The show made a star of Day, who departed the cast after five months to recreate her role at London's Empire Theatre, where it ran for 399 performances. (Following its closing, she remained in England to become the first lady of West End musicals.) Day was replaced in the Broadway production by Helen Shipman, who had previously starred in the 1917 Broadway musical Oh, Boy! and went on to perform in many other Broadway musicals during the 1920s and early 1930s.
Irene enjoyed a brief Broadway revival at Jolson's 59th Street Theatre in 1923 with Dale Winter as Irene, Jere Delaney as Madame Lucy, and Walter Regan reprising his role as Donald. Eventually there were seventeen national touring companies, and it was filmed twice, first as a 1926 silent movie with Colleen Moore and again in 1940 with Anna Neagle.
The production was troubled from the start. Billy De Wolfe was forced to withdraw due to illness and was replaced by George S. Irving as Madame Lucy. Reviews in Toronto were mixed, and when Reynolds was stricken with a throat ailment, the producers, rather than cancel the sell-out performances, had her mime her dialogue and songs on stage to director John Gielgud's reading of them from the wings, much to the dismay of angry audiences. Philadelphia critics were brutal, and Gielgud, an odd choice for a lightweight musical comedy, was replaced by Gower Champion, who had helmed a Los Angeles revival of Annie Get Your Gun with Reynolds. Peter Gennaro was hired to restage the musical numbers, and Joseph Stein was brought in to doctor the book, which now had Irene posing as a countess in cahoots with couturier Madame Lucy (the former Liam O'Dougherty) in a scheme to promote his fashions.
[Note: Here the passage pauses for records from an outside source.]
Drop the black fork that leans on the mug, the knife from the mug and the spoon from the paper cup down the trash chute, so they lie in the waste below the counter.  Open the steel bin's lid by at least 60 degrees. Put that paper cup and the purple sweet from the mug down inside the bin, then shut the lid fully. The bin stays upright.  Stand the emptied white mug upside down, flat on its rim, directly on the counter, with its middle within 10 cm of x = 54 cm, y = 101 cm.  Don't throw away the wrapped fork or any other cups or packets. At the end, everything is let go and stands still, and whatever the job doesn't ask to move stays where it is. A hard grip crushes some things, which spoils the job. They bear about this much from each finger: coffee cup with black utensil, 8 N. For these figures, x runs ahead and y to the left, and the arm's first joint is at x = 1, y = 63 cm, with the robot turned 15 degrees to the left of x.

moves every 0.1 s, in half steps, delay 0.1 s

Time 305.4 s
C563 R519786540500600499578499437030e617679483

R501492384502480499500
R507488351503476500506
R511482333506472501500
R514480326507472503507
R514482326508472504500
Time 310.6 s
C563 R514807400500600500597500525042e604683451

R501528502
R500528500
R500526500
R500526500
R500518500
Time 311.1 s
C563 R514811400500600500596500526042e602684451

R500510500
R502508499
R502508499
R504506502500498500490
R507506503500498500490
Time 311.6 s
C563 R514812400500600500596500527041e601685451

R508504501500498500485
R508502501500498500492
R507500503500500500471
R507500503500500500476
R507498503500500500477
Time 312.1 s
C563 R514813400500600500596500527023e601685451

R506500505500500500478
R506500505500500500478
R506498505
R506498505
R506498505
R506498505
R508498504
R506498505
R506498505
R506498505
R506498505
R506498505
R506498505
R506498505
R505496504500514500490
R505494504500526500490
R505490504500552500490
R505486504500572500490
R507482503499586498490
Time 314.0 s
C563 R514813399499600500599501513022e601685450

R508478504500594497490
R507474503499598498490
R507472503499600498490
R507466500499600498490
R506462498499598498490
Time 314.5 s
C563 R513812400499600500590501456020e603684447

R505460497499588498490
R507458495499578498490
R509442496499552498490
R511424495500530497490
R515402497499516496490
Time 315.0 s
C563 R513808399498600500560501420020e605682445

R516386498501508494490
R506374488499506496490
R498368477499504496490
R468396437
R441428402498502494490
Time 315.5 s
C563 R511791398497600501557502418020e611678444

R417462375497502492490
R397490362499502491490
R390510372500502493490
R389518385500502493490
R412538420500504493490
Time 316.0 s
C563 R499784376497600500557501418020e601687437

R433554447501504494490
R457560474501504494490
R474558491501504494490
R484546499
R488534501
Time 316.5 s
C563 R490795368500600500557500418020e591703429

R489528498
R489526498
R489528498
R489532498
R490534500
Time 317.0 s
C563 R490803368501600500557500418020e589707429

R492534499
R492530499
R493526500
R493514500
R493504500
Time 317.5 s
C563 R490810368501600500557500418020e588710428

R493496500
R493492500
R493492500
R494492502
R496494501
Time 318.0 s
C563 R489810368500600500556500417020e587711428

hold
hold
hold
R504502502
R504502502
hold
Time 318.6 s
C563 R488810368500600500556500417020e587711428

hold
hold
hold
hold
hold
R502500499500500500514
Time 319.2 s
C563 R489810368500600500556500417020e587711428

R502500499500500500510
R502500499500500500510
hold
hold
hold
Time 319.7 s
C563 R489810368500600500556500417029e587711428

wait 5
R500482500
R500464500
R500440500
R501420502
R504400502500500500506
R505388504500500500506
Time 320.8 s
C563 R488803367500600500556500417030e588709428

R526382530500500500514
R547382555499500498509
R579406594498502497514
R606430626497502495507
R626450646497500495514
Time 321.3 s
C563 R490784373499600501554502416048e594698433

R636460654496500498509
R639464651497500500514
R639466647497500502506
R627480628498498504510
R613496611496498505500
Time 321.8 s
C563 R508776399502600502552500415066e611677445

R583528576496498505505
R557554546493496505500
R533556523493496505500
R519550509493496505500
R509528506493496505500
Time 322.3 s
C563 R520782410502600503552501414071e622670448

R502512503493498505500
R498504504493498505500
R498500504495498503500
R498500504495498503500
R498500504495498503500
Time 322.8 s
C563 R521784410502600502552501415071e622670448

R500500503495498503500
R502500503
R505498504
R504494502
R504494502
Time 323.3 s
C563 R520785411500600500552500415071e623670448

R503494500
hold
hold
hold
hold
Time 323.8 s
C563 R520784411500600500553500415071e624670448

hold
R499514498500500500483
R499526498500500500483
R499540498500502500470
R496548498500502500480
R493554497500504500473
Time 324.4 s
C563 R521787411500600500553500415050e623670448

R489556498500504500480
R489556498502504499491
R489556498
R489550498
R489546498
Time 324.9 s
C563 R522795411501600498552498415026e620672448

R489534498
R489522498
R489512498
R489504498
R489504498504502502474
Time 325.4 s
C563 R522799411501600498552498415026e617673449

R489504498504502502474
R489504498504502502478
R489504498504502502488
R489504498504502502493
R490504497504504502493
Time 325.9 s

Postponing the Broadway opening, the producers brought the work-in-progress to Washington, D.C., where it was seen by President Nixon and his family. Their declaration that Irene was a hit made headlines and spurred advance-ticket sales in New York City.
After thirteen previews, the show opened on March 13 1973 as the inaugural production of the Minskoff Theatre, where it ran for 594 performances. In addition to Reynolds and Irving (who won the Tony Award for his performance), the cast included Patsy Kelly, Monte Markham as Donald, Ruth Warrick, Janie Sell, Meg Bussert, and Reynolds' daughter Carrie Fisher. While reviews were still mixed, the all-important Clive Barnes of the New York Times described it as "raucous, frequently cheerful, and the best 1919 musical in town."
On February 7 1974, Reynold's former MGM co-star, Jane Powell, replaced her. "I'm Always Chasing Rainbows," which had been cut during the pre-Broadway run (although Reynolds' rendition was included in the original cast album), was restored to the score. Reynolds returned to play the final week in New York, then took the show on tour, playing for five months before being replaced again by Powell.
The Broadway revival led to an Australian production with Julie Anthony, who then went on to star in a 1976 London revival that lasted 974 performances.